Stronger together: Multi-genome transmission of measles virus

Abstract

Measles virus (MeV) is an immunosuppressive, extremely contagious RNA virus that remains a leading cause of death among children. MeV is dual-tropic: it replicates first in lymphatic tissue, causing immunosuppression, and then in epithelial cells of the upper airways, accounting for extremely efficient contagion. Efficient contagion is counter-intuitive because the enveloped MeV particles are large and relatively unstable. However, MeV particles can contain multiple genomes, which can code for proteins with different functional characteristics. These proteins can cooperate to promote virus spread in tissue culture, prompting the question of whether multi-genome MeV transmission may promote efficient MeV spread also in vivo. Consistent with this hypothesis, in well-differentiated primary human airway epithelia large genome populations spread rapidly through intercellular pores. In another line of research, it was shown that distinct lymphocytic-adapted and epithelial-adapted genome populations exist; cyclical adaptation studies indicate that suboptimal variants in one environment may constitute a low frequency reservoir for adaptation to the other environment. Altogether, these observations suggest that, in humans, MeV spread relies on en bloc genome transmission, and that genomic diversity is instrumental for rapid MeV dissemination within hosts.

Keywords: Cyclical adaptation; Epithelial spread; Measles virus; Quasispecies; Tissue adaptation; Virus transmission.

Figure 1.. Diagram of a MeV particle (top) and of the viral RNA genome (bottom).

The particle is drawn with its six main components: the nucleocapsid (N) that covers the genomic RNA and interacts with the phosphoprotein (P), and polymerase (large, L), forming the ribonucleocapsid complex; the fusion (F) and hemagglutinin (H) proteins forming the membrane fusion apparatus; and the matrix (M) protein controlling particle assembly as well as transcription and membrane fusion. Particles contain multiple encapsidated genomes, of which three are drawn schematically. On the genome (shown here as positive strand, bottom), the coding regions of the proteins are color-coded, non-coding regions are black. The P gene codes also for the V and C proteins (see Fig. 3 for details).

Figure 2.. The MeV infectious cycle (Muehlebach et al., 2011).

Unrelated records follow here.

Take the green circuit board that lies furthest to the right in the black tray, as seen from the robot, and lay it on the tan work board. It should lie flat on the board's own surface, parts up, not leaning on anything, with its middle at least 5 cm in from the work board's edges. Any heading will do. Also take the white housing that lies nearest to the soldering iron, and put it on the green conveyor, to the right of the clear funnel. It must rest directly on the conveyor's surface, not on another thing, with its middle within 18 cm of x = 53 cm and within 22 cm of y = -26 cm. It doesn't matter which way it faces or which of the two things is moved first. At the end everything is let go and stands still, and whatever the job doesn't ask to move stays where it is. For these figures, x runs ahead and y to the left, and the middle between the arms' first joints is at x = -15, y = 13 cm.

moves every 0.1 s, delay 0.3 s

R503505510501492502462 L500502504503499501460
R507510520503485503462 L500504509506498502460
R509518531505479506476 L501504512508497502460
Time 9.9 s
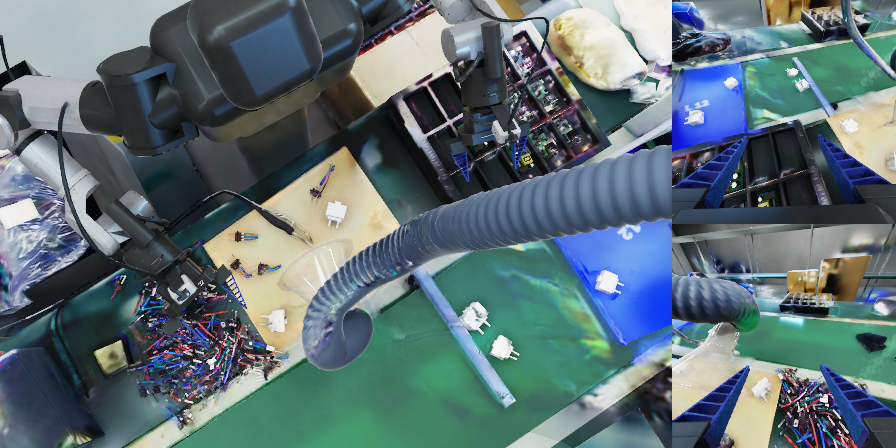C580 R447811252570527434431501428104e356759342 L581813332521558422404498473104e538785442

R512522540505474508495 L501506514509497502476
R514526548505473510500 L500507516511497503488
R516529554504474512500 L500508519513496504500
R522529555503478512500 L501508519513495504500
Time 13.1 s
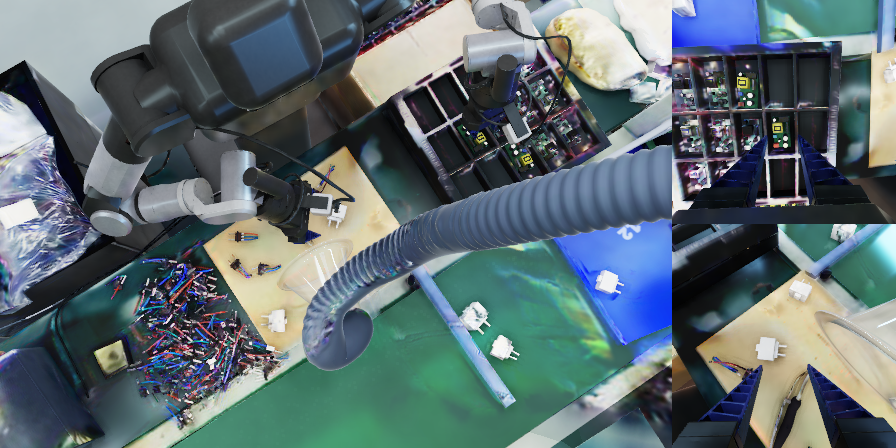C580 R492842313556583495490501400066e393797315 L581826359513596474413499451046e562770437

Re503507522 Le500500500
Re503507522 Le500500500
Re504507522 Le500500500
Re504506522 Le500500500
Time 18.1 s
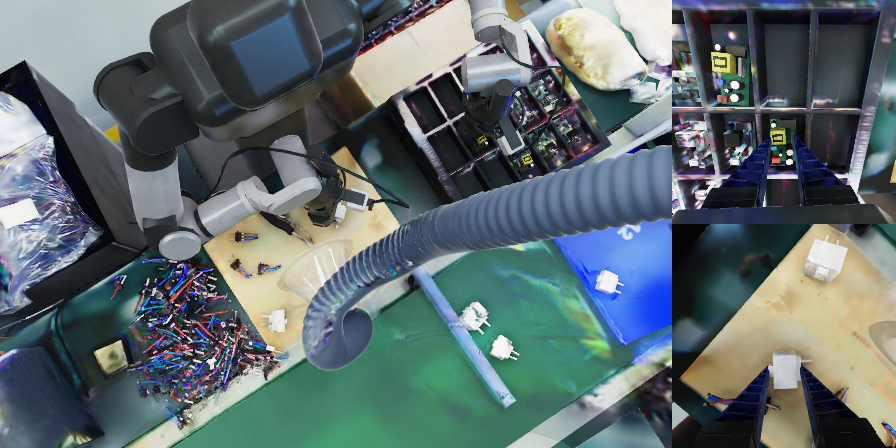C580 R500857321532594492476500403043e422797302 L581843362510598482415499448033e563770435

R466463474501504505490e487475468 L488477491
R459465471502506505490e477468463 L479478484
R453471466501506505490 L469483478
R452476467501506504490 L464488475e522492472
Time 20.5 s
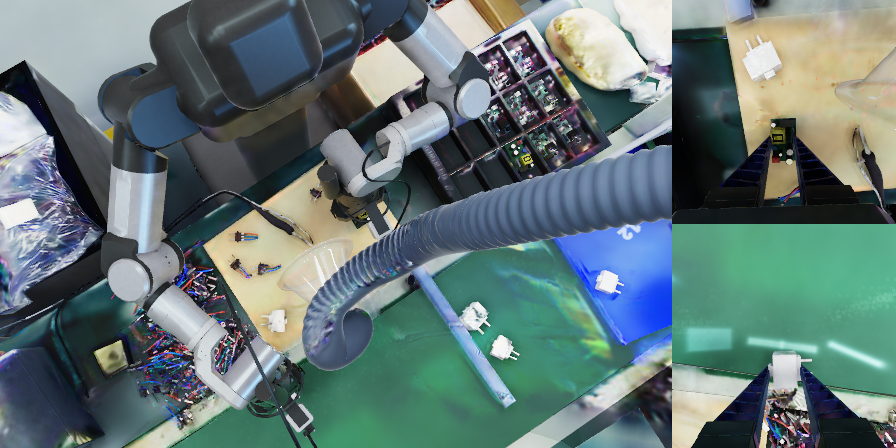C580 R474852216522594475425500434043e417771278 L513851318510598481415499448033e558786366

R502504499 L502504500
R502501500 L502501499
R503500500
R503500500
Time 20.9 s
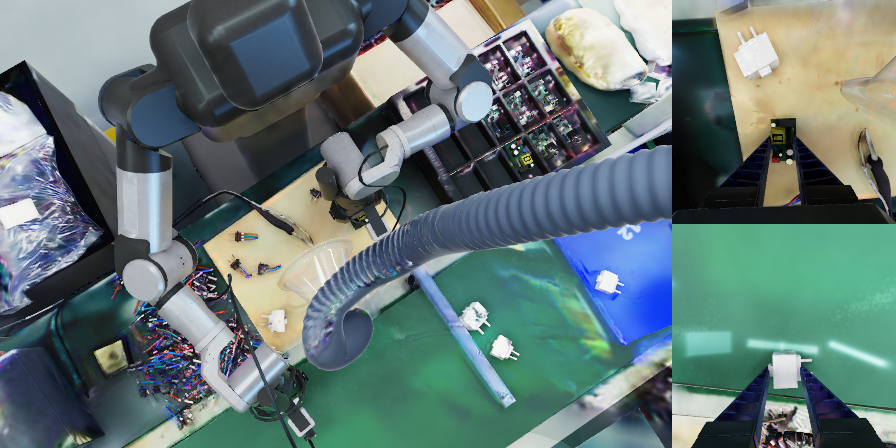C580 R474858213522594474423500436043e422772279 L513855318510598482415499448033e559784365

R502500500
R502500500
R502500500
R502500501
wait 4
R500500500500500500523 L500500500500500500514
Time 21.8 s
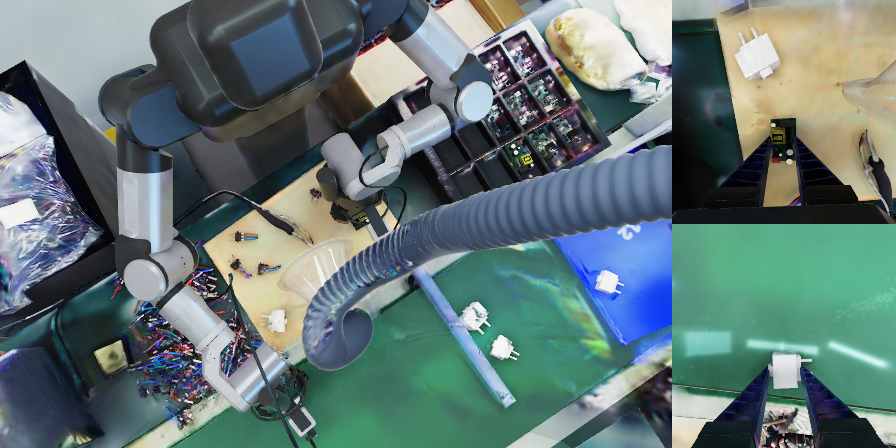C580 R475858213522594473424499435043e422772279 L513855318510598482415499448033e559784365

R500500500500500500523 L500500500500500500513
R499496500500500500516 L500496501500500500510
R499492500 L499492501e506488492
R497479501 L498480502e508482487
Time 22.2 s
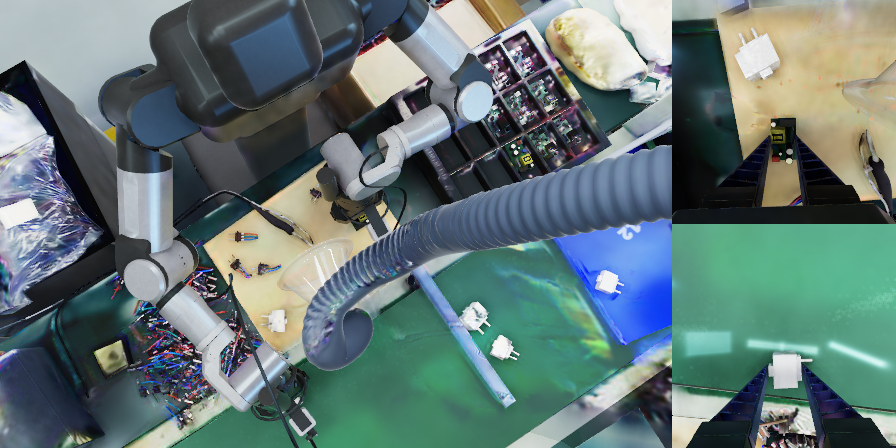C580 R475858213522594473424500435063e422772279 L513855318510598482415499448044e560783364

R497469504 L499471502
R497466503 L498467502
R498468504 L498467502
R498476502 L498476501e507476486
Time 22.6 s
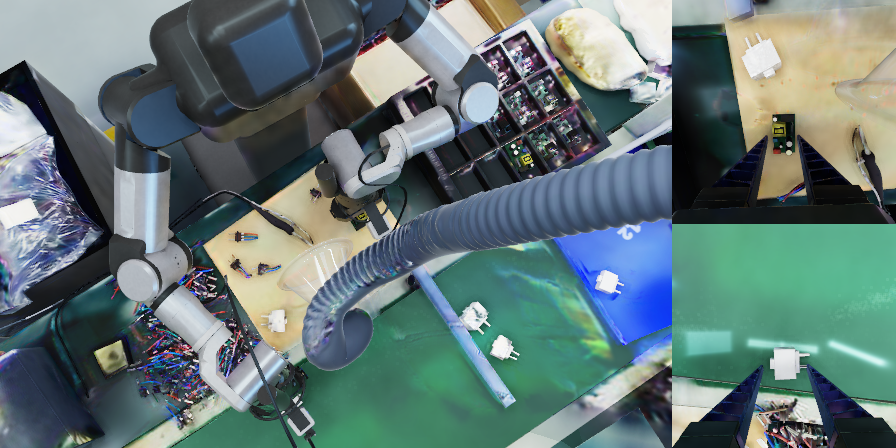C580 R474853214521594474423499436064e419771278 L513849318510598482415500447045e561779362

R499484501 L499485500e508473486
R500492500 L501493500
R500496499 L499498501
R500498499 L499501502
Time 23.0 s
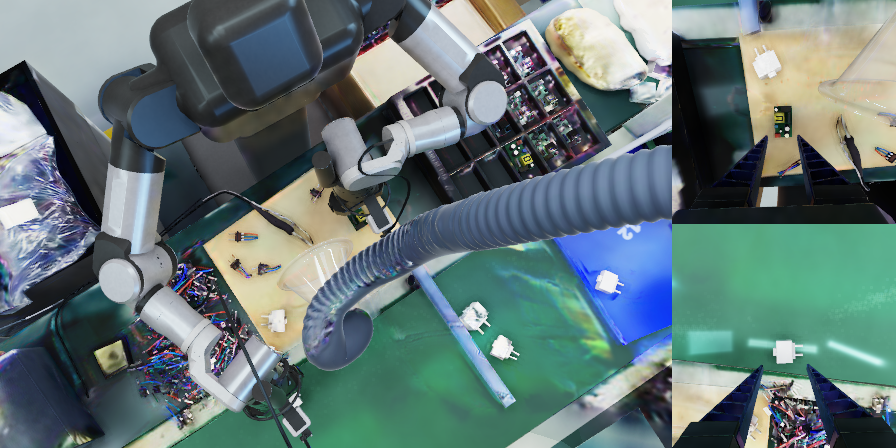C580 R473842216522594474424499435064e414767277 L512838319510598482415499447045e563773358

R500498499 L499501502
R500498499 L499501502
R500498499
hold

The lymphatic phase of infection is shown in (a and b); the epithelial phase is shown in (c and inset). Infectious viral particles are shown as red spheres; viral glycoproteins as small spikes on extracellular viruses and infected immune cells (inset). Infected cells and organs are red at the peak of infection, or pink after the peak. a, MeV enters the airways and infects macrophages and dendritic cells, which ferry the infection to the regional lymph nodes. b, MeV infects the local lymph nodes and the infection spreads rapidly to the primary lymphatic organs (red). c, infection spreads to epithelia. Inset: MeV enters the airway epithelium carried from an infected immune cell that expresses the viral glycoproteins on its plasma membrane. The viral hemagglutinin binds to nectin-4 (orange) in the adherens junction (AJ, blue rectangle), which is located basolateral to the tight junction (TJ, green rectangle). Infection spreads laterally via AJ (red arrows). Epithelial cells express viral glycoproteins in their membranes (not shown).

Figure 3.. Cyclical quasispecies re-equilibration.

(A) Strategy for adaptation of MeV to two cell types. The original inoculum (p1) was passaged 14 times on lymphoid cells (L1 to L14) or epithelial cells (E1 to E14). L7 was also passaged on epithelial cells seven times to generate S14. (B) P gene variants selected by adaptation to lymphoid cells. (Top) The MeV genome. Coding regions are shown as white boxes, non-coding regions are in black. Four nearby P gene variant positions are shown by colored arrows. (Center) Schematic of P gene coding regions. The P protein is translated from the first AUG start codon. The C protein is translated from the second AUG, on a different reading frame. V is generated from transcripts with an additional G inserted after the AAAAAGGG sequence AUG start codon (see bottom). V shares the first 231 amino acids with P (V_N), but has a different C-terminal domain (V_C). (Bottom) Sequence and position of the lymphoid variants. Variants are indicated by colored arrowheads, and their positions relative to the G insertion site (circled) are shown above the arrowheads. Amino acid sequences are shown below the nucleotide sequences. (C) Analysis of editing site-proximal variants across passage history. The y-axis shows the percentage reads with the indicated alleles. Alleles are colored as in panel B: wild type (WT, grey), −10 (yellow), −9 (blue), −7 (orange), +1(G) (dark green), and +1(A) (light green). The passage numbers analyzed are indicated on the horizontal axis, and the passage history is drawn schematically on the bottom.